Taint Manager源码解析
taint manager是由pod和node事件触发执行,根据node或pod绑定的node是否有的noExcute taint,如果有则对node上所有的pod或这个pod执行删除。
在上篇的node lifecycle controller中,如果启用了taint manager就会调用NewNoExecuteTaintManager对taint manager进行初始化。
在node lifecycle controller中定义了pod事件和node事件的handler,在启用taint manager时候还会将pod事件和node事件放入到taint manager里的nodeUpdateQueue和podUpdateQueue。
同时在node lifecycle controller中会启动一个goroutine 执行taintManager.Run(stopCh)。
kubernetes版本为1.18.6
1 初始化
NewNoExecuteTaintManager定义在pkg\controller\nodelifecycle\scheduler\taint_manager.go
其中nodeUpdateQueue和podUpdateQueue为workqueue。
taintedNodes是存放node上所有的noExecute taint,handlePodUpdate会从taintedNodes查询node的noExecute taint。
taintEvictionQueuetaintEvictionQueue是一个TimedWorkerQueue–定时自动执行队列,介绍见后面。
// NewNoExecuteTaintManager creates a new NoExecuteTaintManager that will use passed clientset to
// communicate with the API server.
func NewNoExecuteTaintManager(c clientset.Interface, getPod GetPodFunc, getNode GetNodeFunc, getPodsAssignedToNode GetPodsByNodeNameFunc) *NoExecuteTaintManager {
eventBroadcaster := record.NewBroadcaster()
recorder := eventBroadcaster.NewRecorder(scheme.Scheme, v1.EventSource{Component: "taint-controller"})
eventBroadcaster.StartLogging(klog.Infof)
if c != nil {
klog.V(0).Infof("Sending events to api server.")
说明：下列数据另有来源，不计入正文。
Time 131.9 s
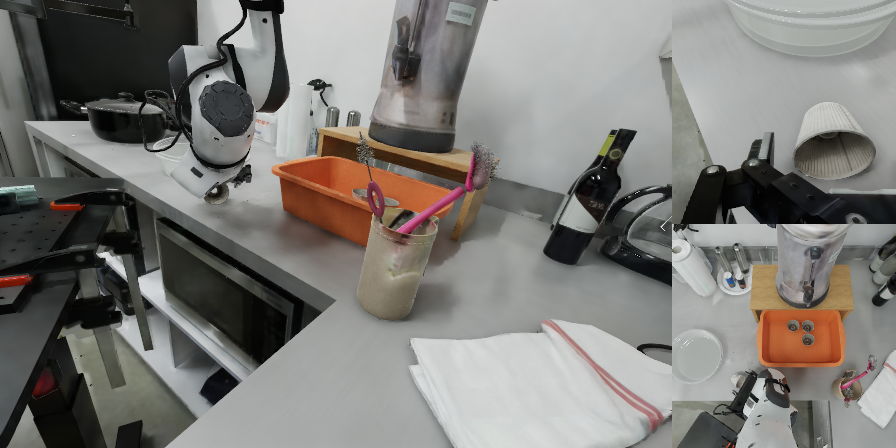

eventBroadcaster.StartRecordingToSink(&v1core.EventSinkImpl{Interface: c.CoreV1().Events("")})
} else {
klog.Fatalf("kubeClient is nil when starting NodeController")
}
tm := &NoExecuteTaintManager{
client: c,
recorder: recorder,
getPod: getPod,
getNode: getNode,
getPodsAssignedToNode: getPodsAssignedToNode,
taintedNodes: make(map[string][]v1.Taint),
nodeUpdateQueue: workqueue.NewNamed("noexec_taint_node"),
podUpdateQueue: workqueue.NewNamed("noexec_taint_pod"),
}
tm.taintEvictionQueue = CreateWorkerQueue(deletePodHandler(c, tm.emitPodDeletionEvent))
return tm
}
taintEvictionQueue初始化
func (tc *NoExecuteTaintManager) emitPodDeletionEvent(nsName types.NamespacedName) {
if tc.recorder == nil {
return
}
ref := &v1.ObjectReference{
Kind: "Pod",
Name: nsName.Name,
Namespace: nsName.Namespace,
}
tc.recorder.Eventf(ref, v1.EventTypeNormal, "TaintManagerEviction", "Marking for deletion Pod %s", nsName.String())
}
func deletePodHandler(c clientset.Interface, emitEventFunc func(types.NamespacedName)) func(args *WorkArgs) error {
return func(args *WorkArgs) error {
ns := args.NamespacedName.Namespace
name := args.NamespacedName.Name
klog.V(0).Infof("NoExecuteTaintManager is deleting Pod: %v", args.NamespacedName.String())
if emitEventFunc != nil {
emitEventFunc(args.NamespacedName)
}
var err error
for i := 0; i < retries; i++ {
err = c.CoreV1().Pods(ns).Delete(context.TODO(), name, metav1.DeleteOptions{})
if err == nil {
break
}
time.Sleep(10 * time.Millisecond)
}
return err
}
}
// CreateWorkerQueue creates a new TimedWorkerQueue for workers that will execute
// given function `f`.
func CreateWorkerQueue(f func(args *WorkArgs) error) *TimedWorkerQueue {
return &TimedWorkerQueue{
workers: make(map[string]*TimedWorker),
workFunc: f,
}
}
2 数据结构
NoExecuteTaintManager
// NoExecuteTaintManager listens to Taint/Toleration changes and is responsible for removing Pods
// from Nodes tainted with NoExecute Taints.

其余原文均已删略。